Aku menyibakkan rambut cokelat dari wajahnya yang kini sudah lepek dengan keringat. Dengan kurang lebih 70 hingga 80 orang di dalamnya, ruang tunggu seluas 10 x 15 m yang hanya difasilitasi dengan 4 AC ini lama-lama terasa cukup pengap dan panas juga.
“Mama,” kedua mata biru cemerlang itu menatapku dengan tatapan mengantuk. Suaranya serak pasca-terlelap sekitar dua jam tadi. Lumayan, jarang-jarang gadis kecil ini berkesempatan untuk memiliki tidur yang berkualitas. Sekarang ia tengah berusaha bangkit dari posisi terlentangnya.
“Halo bule cantik,” aku mengecup kedua pipi ranumnya yang dipenuhi freckles. “Panas ya? Mau cuci muka dulu?” Aku mengipas daerah lehernya dengan kipas lipat yang sedari tadi kugunakan untuk membuatnya tertidur dengan nyaman.
“Masih lama ya Ma? Tania haus.” Aku menyodorkan botol minum yang sengaja aku bawa dari rumah. “Insha Allah sebentar lagi, ya, Nak. Sayang udah jauh-jauh, tapi malah ga sempet ketemu dokternya. Habis ini kita pergi makan, ya.” Sekarang ia tengah termenung, setelah sukses meneguk ¾ isi botol minum yang aku kemas untuknya. Masa-masa mengumpulkan nyawa pasca-bangun tidur, kalau kata orang. Hanya saja, bagi Tania, termenung kini menjadi bagian dari kesehariannya. Berkali-kali aku dihubungi wali kelasnya yang prihatin dengan kebiasaan Tania termenung, tak jarang hingga tertidur, di dalam kelas selama hampir satu tahun terakhir ini. Penjelasan adikku, Yuda, kembali terngiang. Itu OSAS, Mbak –Obstructive Sleep Apnea Syndrome. Mengantuknya itu karena tidurnya keputus-putus terus karena nggak dapet oksigen. Ya, karena ada ganjalan itu, Mbak. Bahaya kalau dibiarkan, nanti otaknya malah nggak berkembang karena nggak dapet oksigen. Worst case scenario bisa gagal nafas, Mbak, kalo ganjalannya makin besar. Segera ke THT saja, Mbak, biar diangkat ganjalannya.
“Tania. Anak Tania,” suara tersebut halus, namun tegas memanggil, bersumber dari nurse station – dekat dari tempat kami duduk. Aku refleks mengacungkan jari. “Saya, Mbak – eh, Dok..” aku buru-buru mengganti kata sapaan yang kugunakan ketika mengetahui suara tersebut adalah milik dokter mungil berhijab merah muda tadi.
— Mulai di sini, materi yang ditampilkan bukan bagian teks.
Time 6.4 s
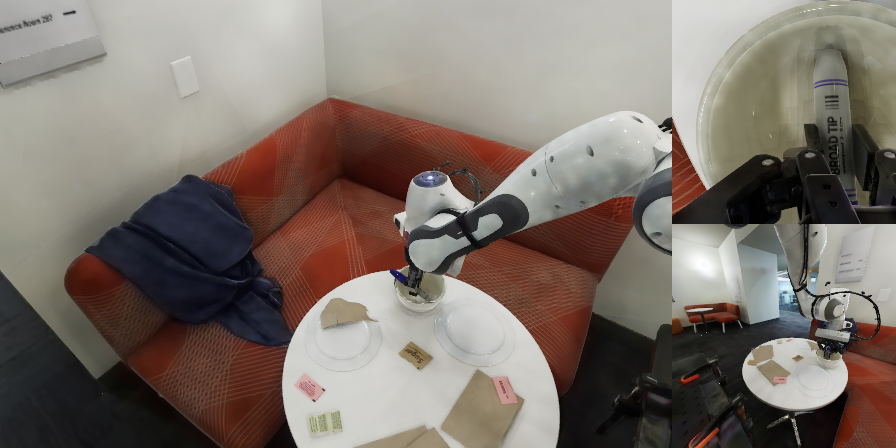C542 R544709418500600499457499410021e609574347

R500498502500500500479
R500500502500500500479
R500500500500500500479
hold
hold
Ia tersenyum dan memberi isyarat agar kami tetap berada pada posisi kami duduk, sementara ia menghampiri.
“Selamat pagi, Bu. Saya dokter muda Anika. Saya yang sedang bertugas di Poli 3 THT, Bu. Dengan Ibu siapa?” Dokter itu mengatupkan kedua tangannya di depan dadanya dan mendekatkannya padaku untuk memberi salam.
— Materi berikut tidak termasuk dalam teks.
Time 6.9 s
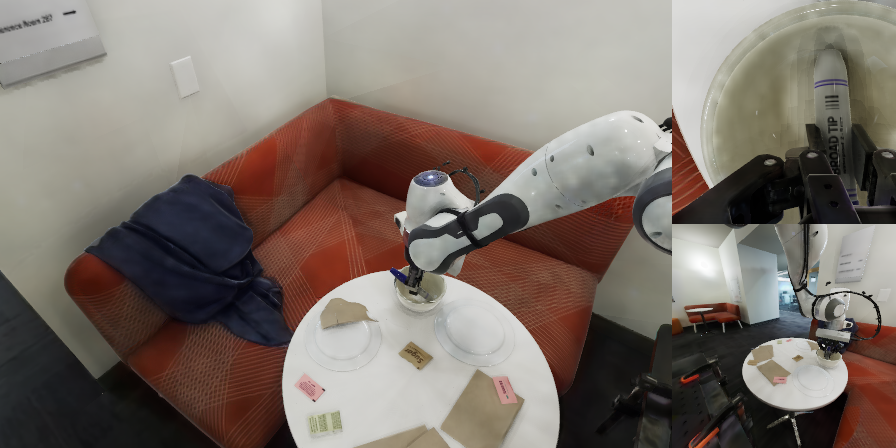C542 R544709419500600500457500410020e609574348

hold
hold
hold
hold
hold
“Saya Hanum, Dok. Saya Ibunya cewek cantik ini,” aku mengelus poni pada jidatnya. Dokter tersebut kembali tersenyum, kali ini terlihat sedikit geli. Tania masih termenung dan hanya membalas dengan sebuah helaan nafas.
“Halo cewek cantik. Maaf, ya, nunggu lama. Tapi sekarang dokter periksa kok. Hayuk masuk dulu ke ruangan yang itu, bareng sama kakak perawat dan Mamanya.” Ia menunjuk salah satu pintu dengan label angka tiga besar-besar terpajang di depannya.
“Ayo, tuan putri.” Aku menggamit lengan kecilnya.